Save time and energy with my best knit finishing tips!
When I first started knitting, the most challenging part of the pattern always turned out to be the part that everyone was supposed to know. How do you sew seams or assemble a sweater? Without a mentor guiding my study back then, I struggled. As a result, some of my first efforts showed it. The pieces were neatly knit, but I simply did not know how to put them together.
Many books and online videos offer great technical detail and I certainly encourage you to read them or watch them, but rarely do they share insights about which techniques will solve what problems. Over the years, I’ve improvised, adapted and tested many finishing techniques. Here are some of my best knit finishing tips.
Know your seaming stitches
Tip #1: Want to know which way to sew a seam? Look at the direction of the stitches. If joining two selvedge edges (usually the side seams of a sweater), use the mattress stitch (sometimes called the weaving stitch) or slip stitch them together with a crochet hook.
Tip #2: When dealing with cast on and bound off edges (such as the shoulder seams) use the kitchener stitch (sometimes called grafting) to join them.
Tip #3: When setting sleeves, you will use a combination of mattress and kitchener stitches depending on which part of the curve you are seaming.
Adjust your seaming yarn
Tip #4: If knitting with bulky yarn, seam using a matching lighter-weight yarn. It reduces the bulk.
Tip #5: Don’t struggle with textured yarns. If the texture of your yarn fights you during seaming, use a matching smooth yarn, such as sport-weight or fingering yarn, to join the edges.
Discover Tailor Tacks
Tip #6: Discover tailor tacks and use them in three ways. First, when faced with a seam over six inches, tailor tacks keep the edges from bunching up as you approach the end of the seam. Second, tailor tacks help you ease in knitting when one side of knitting is longer than another. Third, ease in irregularly shaped pieces using tailor tacks and seam without fear!
Tip #7: To make tailor tacks, cut 4-inch lengths of a contrasting colored yarn. I prefer white #10 mercerized cotton crochet thread to make mine. Cotton thread is very inexpensive. It contrasts with all other yarns except itself, and it pulls out of any yarn fiber without leaving telltale lint.
Tip #8: Use tailor tacks to mark division points along an edge. Find the center point of an edge by folding the edge in half or by measuring. Attach a tailor tack at this point by inserting a small crochet hook at the point and catching the middle of the tailor tack. Pull just enough of the tack through to show a loop, then catch the two ends from the other side and pull them through the loop. Pull to close the knot.

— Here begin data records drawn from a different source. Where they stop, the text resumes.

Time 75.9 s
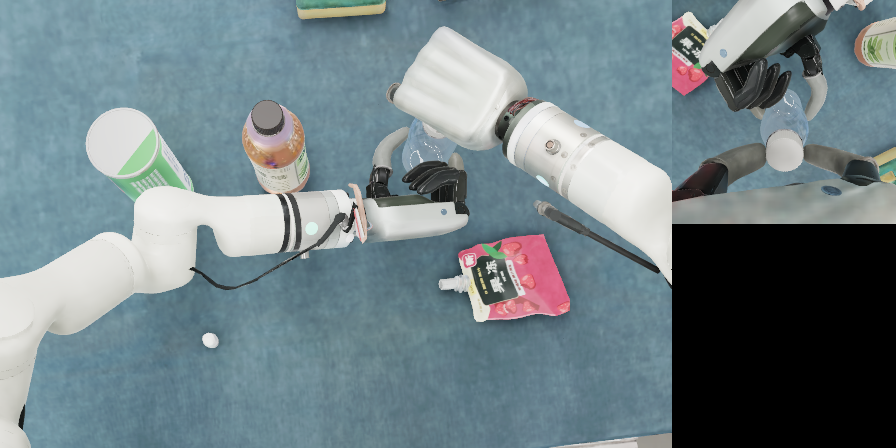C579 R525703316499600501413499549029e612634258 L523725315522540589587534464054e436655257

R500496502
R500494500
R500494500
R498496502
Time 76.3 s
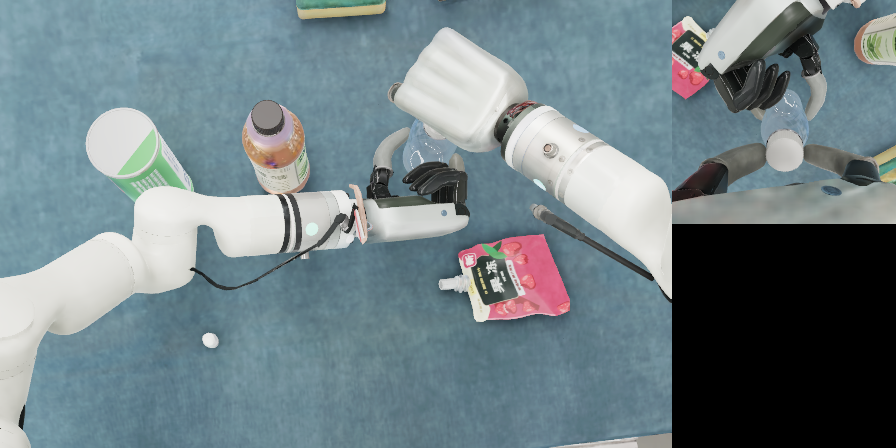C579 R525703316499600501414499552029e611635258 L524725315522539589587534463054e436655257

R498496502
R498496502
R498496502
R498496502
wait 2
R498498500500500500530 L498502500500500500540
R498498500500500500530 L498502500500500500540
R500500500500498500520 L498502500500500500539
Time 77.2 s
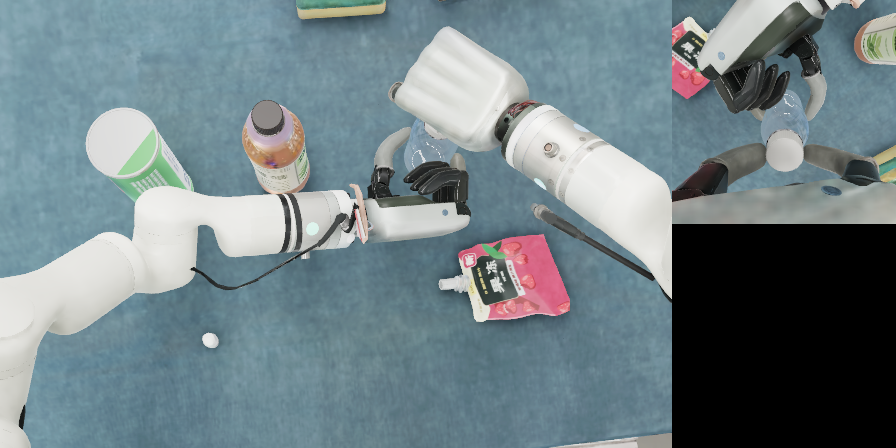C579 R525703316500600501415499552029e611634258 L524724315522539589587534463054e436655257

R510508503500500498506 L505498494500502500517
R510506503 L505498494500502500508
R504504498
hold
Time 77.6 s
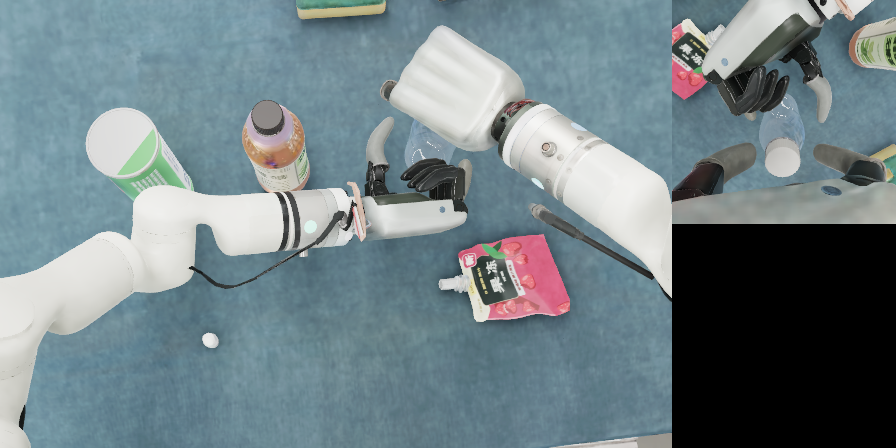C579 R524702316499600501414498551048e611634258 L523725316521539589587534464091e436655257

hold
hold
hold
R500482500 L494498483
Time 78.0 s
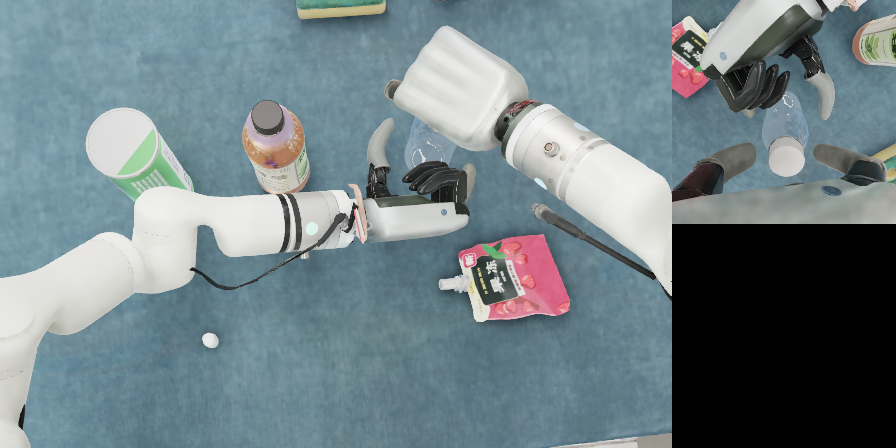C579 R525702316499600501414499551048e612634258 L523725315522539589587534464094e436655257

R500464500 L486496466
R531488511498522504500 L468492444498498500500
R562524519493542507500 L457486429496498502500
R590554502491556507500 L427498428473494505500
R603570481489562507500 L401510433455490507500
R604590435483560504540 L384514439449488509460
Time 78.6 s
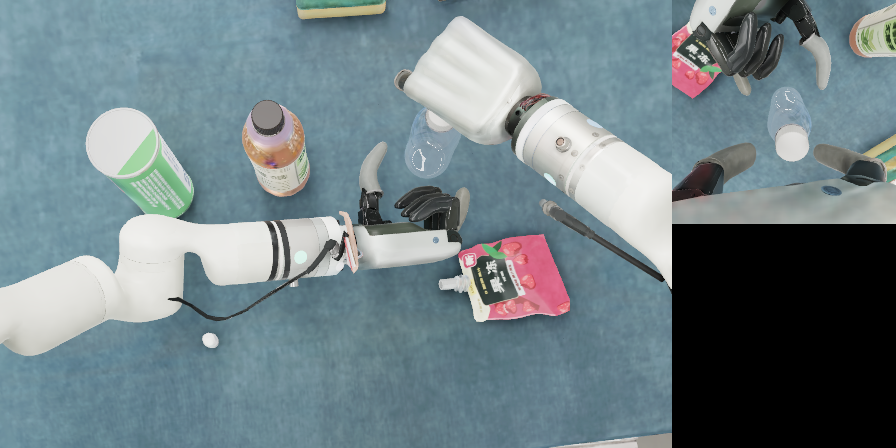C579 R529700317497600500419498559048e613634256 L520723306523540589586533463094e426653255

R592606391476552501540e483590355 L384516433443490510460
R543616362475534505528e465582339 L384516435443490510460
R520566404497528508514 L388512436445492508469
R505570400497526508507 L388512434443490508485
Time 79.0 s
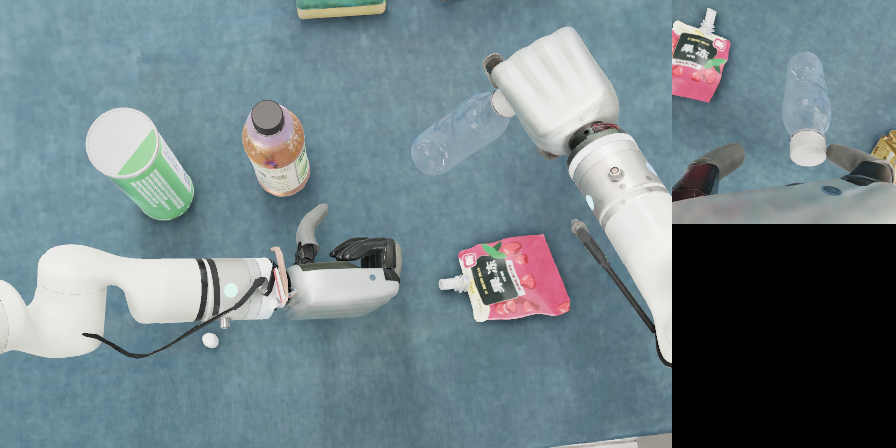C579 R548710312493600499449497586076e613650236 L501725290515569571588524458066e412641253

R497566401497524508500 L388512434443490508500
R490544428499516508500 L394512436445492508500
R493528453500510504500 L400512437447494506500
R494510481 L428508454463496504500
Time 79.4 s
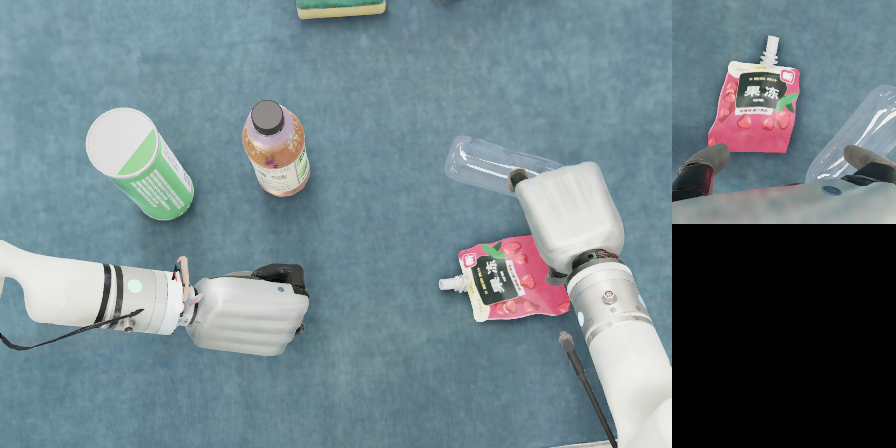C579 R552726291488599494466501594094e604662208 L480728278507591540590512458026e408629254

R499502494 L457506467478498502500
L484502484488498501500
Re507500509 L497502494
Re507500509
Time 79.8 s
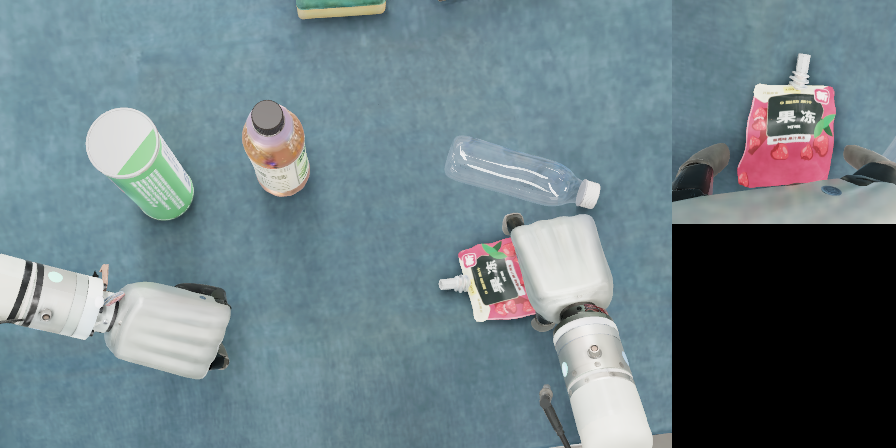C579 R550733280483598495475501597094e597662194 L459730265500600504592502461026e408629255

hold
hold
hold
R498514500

Locate the quarter points and mark in the same way. Then, mark the eighth points, sixteenth, and so on. Keep going until tailor tacks divide the edge equally into two or three inches sections.

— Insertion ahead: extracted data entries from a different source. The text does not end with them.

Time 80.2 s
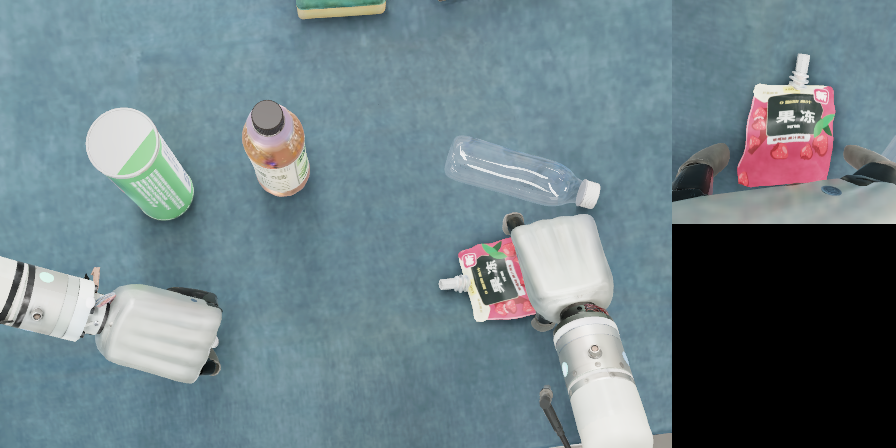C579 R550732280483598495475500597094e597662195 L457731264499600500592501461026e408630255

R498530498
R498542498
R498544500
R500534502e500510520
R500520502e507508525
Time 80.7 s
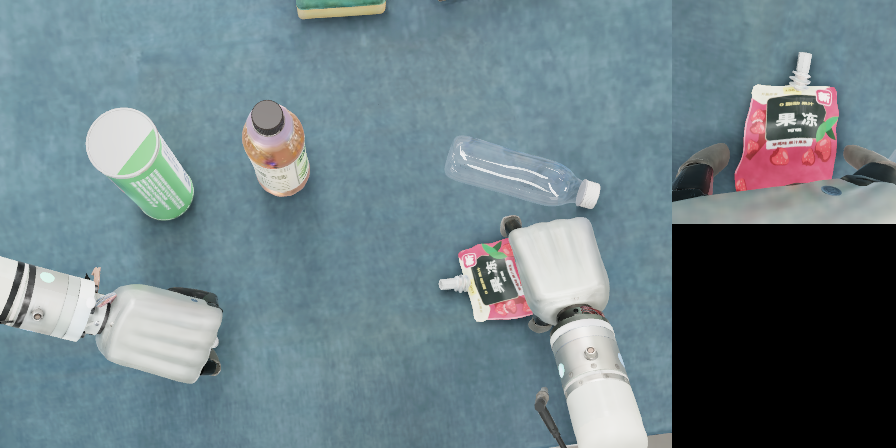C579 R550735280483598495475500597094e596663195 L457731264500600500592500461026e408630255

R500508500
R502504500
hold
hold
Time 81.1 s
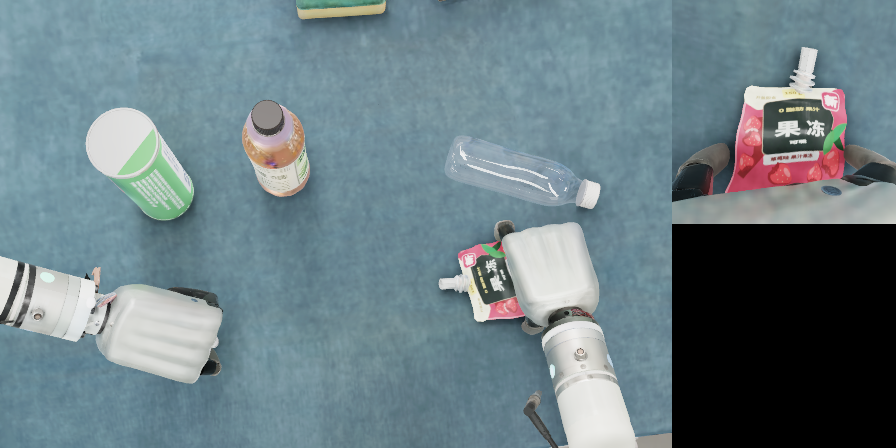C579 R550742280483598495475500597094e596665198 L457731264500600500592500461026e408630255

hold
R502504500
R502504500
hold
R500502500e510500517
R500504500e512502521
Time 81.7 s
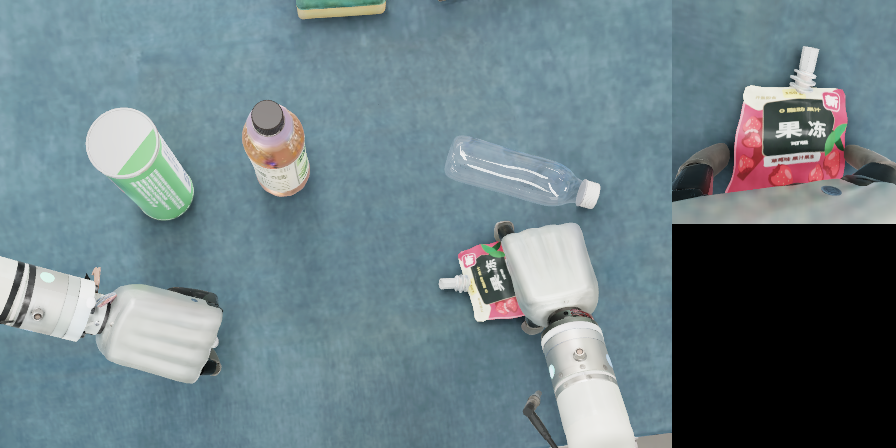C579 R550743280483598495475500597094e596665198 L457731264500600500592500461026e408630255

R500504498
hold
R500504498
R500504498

Tip #9: When picking up stitches along the edge, compute how many stitches should be picked up in each section. Divide the number of stitches to be picked up by the number of sections to get the magic number! Then pick up the stitches! To pick up a stitch, insert the left needle in the desired place, insert the right needle in the same place and complete a knit stitch.
Tip #10: Baste the sides together with tailor tacks when joining one edge to another. Mark division points along both edges. Then match the points on the two edges to each other and hook them together with a third tailor tack. Sew the seam, making sure to ease the sides together before the next tailor tack is reached. If you get bunching between tailor tacks, you only have to rework a few inches not the entire seam. Remove the tailor tacks as you go.
Finish your projects!
By trying a few of these knit finishing tips, you will save more time and energy than you can imagine. I’ll even bet your seams will go in perfectly the first time. You may even look forward to finishing your projects!

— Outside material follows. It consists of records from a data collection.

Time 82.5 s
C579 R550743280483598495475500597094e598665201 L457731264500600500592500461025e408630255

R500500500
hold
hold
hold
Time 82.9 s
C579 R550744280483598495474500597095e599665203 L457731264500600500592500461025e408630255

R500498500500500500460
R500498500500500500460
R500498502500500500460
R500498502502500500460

Speaking of finishing…I have a dilemma. How do I finish my “colorful experiment”? I read your scrap happy blog and wanted to try sliding triangles with my scraps. I blame you, Mary, for this “colorful experiment”. LOL! I did enough triangles that if I sew the two ends together, it becomes a circular ring with inner diameter about 24″ and outer diameter about 36″. But for what use? Or I can leave the ends open and partially fill in the center area to make a weird crescent shawl? Or work in the round with more scraps and call it “art”? I would love to hear some ideas.
I love working with scraps. As I work with each yarn they remind me of friends, family, and even strangers for whom I have made the many shawls, scarfs, or afghans. May they bring peace, comfort and warmth to each of you!
“Colorful experiment”, what a great phrase! Fun in the making for sure! If you knit some additional sliding triangles to make the inner length longer and kitchener the final row to the beginning, you could turn it into a patchwork cowl. If long enough you could even make it similar to an infinity cowl and double wrap!